Я вздрогнула. Она нажала на курок и боек звонко лязгнул о капсюль. Пистолет не выстрелил, и она отложила его в сторону. Браслеты и кольца, украшавшие ее руку, исчезли. Суверен внимательно осмотрела свои окровавленные пальцы.
– Что ж, – сказала она, вытирая руки о подол платья. – Действительно, ты лучше работаешь под давлением.
– Это он сказал вам это сделать, да? – спросила я сквозь стиснутые зубы. – Это нечестно.
– Его эксперименты намного лучше моих. – Она слегка наклонила голову, но я ни на мгновение не поверила ее застенчивому румянцу. – Мир несправедлив. Будет лучше, если ты узнаешь это сейчас. Я выжила и стала сувереном, потому что я сильная, а не потому, что в этом мире можно легко всего достичь. Я заслужила это, и мне нравится помогать другим, обещая, что и они смогут заслужить достойную жизнь.

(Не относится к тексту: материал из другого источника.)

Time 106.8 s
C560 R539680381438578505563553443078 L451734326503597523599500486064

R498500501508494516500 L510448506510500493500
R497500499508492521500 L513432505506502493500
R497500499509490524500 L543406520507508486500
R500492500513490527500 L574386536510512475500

Только она родилась сильной в другом смысле – она благородная, богатая, осененная сразу двумя творцами. Если бы этот мир был войной, она родилась бы в доспехах и с мечом в руках, а мы родились бы только с зубами, ногтями и упорством. Она не могла видеть нашу правду за забралом, в котором родилась.
– Вы правда считаете, что выжили именно поэтому? Что именно поэтому вы – суверен? – спросила я, прежде чем успела прикусить язык. – Потому что вы сильнее всех людей, которые работают на Цинлиру?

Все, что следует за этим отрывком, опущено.